Just think of sales and marketing. Sales and marketing professionals, will be empowered to engage customers like never before by tapping into social activity, buying activity on business networks, and geo-location insights to identify prospects and develop optimal offers and engage and influence perspective customers right at the point of purchase.

I think of pushing offers, coupons, to mobile devices of prospective buyers based on their social finger print and their actual physical location or service organizations. We talk about this Internet of Things. We haven’t even scratched a surface on this, but companies can massively drive customer satisfaction and loyalty to new levels by predicting and proactively resolving potential product or service disruption even before they happen.

Think about your device being able to send a signal and demonstrate a propensity to break down in the future. It may be possible to send a firmware update to fix it without your even knowing…

How can large companies optimize the customer experience across all the channels available today?

Number one is that they can’t have the fear of change – whether it’s the new empowered customer who is more informed and connected than ever before, or the new millennial workforce that’s eager to look at new organizational structures and processes and collaborate more, not just with other employees but their peers, and even competitors, in new ways.

Number two is they need to move beyond a single-technology focus and embrace a lot of the new technologies that are out there. Big data alone is not enough. Cloud alone is not enough. Social and mobile alone are not enough. Companies need all of these enabling technologies working together and leveraging each other.

They need to start with the convenience and the agility of the cloud and basically use everything as a service – apps, infrastructure, and platform – so that they can dial up the capabilities, processing power, or the resources they need to quickly configure and adapt their business processes at the business level, without massive IT or consulting engagement and gain the agility they need to create new and differentiated customer experiences across multiple channels.

Then they need to leverage the insights and rich new data sources, real-time market and customer sentiments, social listening and analytics and countless bits and histories of transactional and relationship data that social and business networks provide.

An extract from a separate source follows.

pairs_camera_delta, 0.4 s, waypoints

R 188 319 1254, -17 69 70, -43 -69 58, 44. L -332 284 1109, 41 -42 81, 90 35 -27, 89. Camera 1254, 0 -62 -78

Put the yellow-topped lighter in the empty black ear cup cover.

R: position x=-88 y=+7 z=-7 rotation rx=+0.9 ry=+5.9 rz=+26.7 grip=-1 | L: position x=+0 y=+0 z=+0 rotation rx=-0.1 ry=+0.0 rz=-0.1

They also need to advance their analytical capabilities. They need the power and speed of big data, in-memory analytics platforms, and exploiting new architectures like Hadoop and others to aggregate, correlate and assess just countless bits of information about their customers that is available today and doubling every 18 months.

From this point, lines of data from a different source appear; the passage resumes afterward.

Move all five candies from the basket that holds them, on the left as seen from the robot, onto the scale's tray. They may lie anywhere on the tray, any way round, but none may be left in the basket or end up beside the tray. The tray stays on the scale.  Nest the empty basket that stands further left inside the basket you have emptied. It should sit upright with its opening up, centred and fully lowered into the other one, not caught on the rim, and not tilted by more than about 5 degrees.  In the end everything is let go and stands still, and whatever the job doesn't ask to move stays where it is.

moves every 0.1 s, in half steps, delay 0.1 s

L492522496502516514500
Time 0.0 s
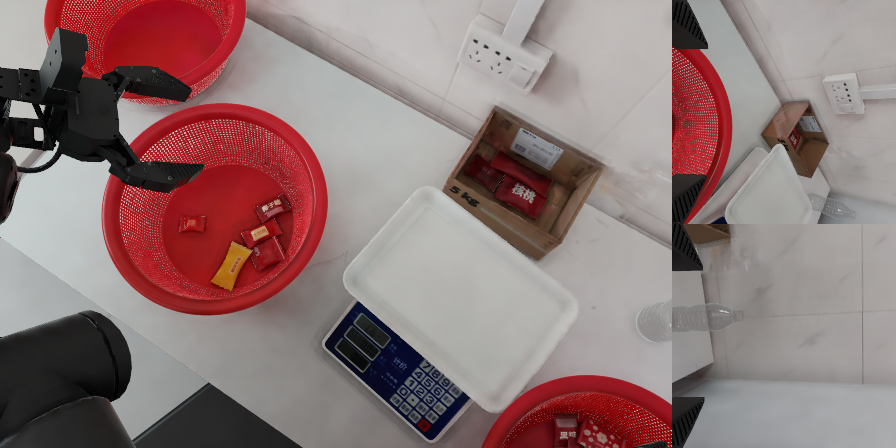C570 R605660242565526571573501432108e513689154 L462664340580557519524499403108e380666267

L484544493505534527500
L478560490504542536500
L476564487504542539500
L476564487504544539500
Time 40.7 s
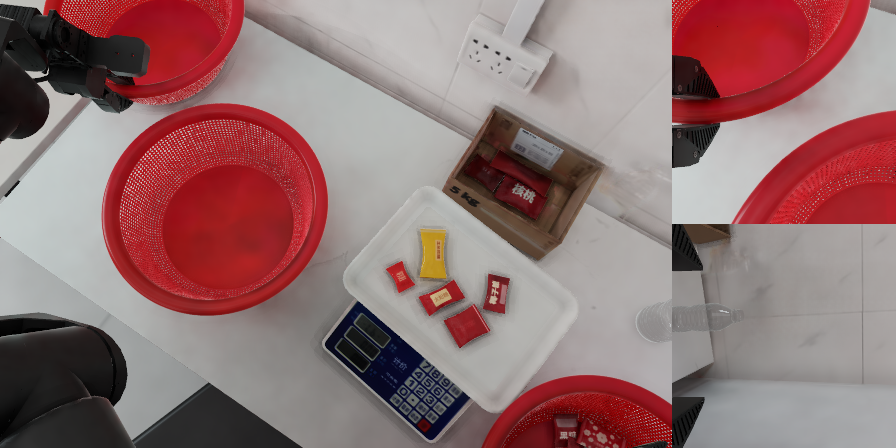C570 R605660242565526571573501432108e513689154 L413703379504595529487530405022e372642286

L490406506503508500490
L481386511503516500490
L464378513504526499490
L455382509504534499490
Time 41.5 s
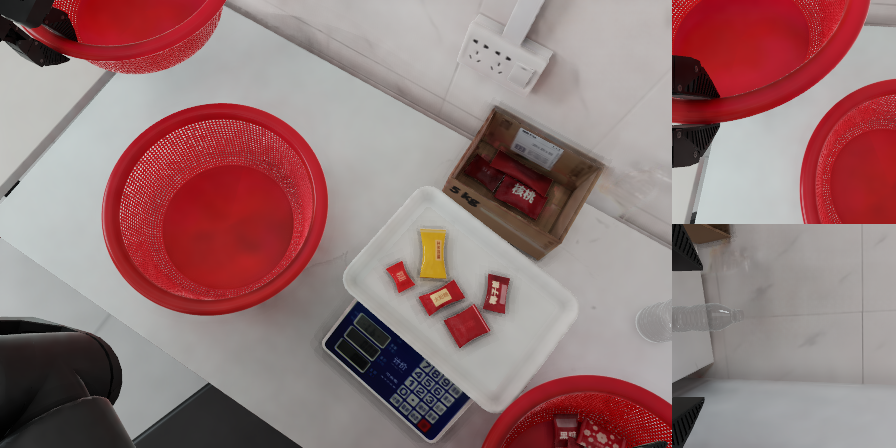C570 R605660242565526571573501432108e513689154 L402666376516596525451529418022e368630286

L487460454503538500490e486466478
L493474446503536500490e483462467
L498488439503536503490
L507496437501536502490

And in doing so, they can assess multiple scenarios and determine the best course of action to create new and differentiated customer experiences across multiple channels faster than ever before.

About Tim Minahan

Tim Minahan joined SAP when SAP acquired Ariba, the world’s business commerce network. As Chief Marketing Officer, SAP Cloud, Mr. Minahan oversees all of the company’s Cloud-related marketing assets and is responsible for the SAP Cloud strategy and all associated go-to-market capabilities.

A pioneer in business-to-business collaboration, Mr. Minahan led the strategy behind the Ariba Network, the world’s largest and most global business network, as well as the design and execution of go-to-market programs and marketing initiatives to fuel its growth.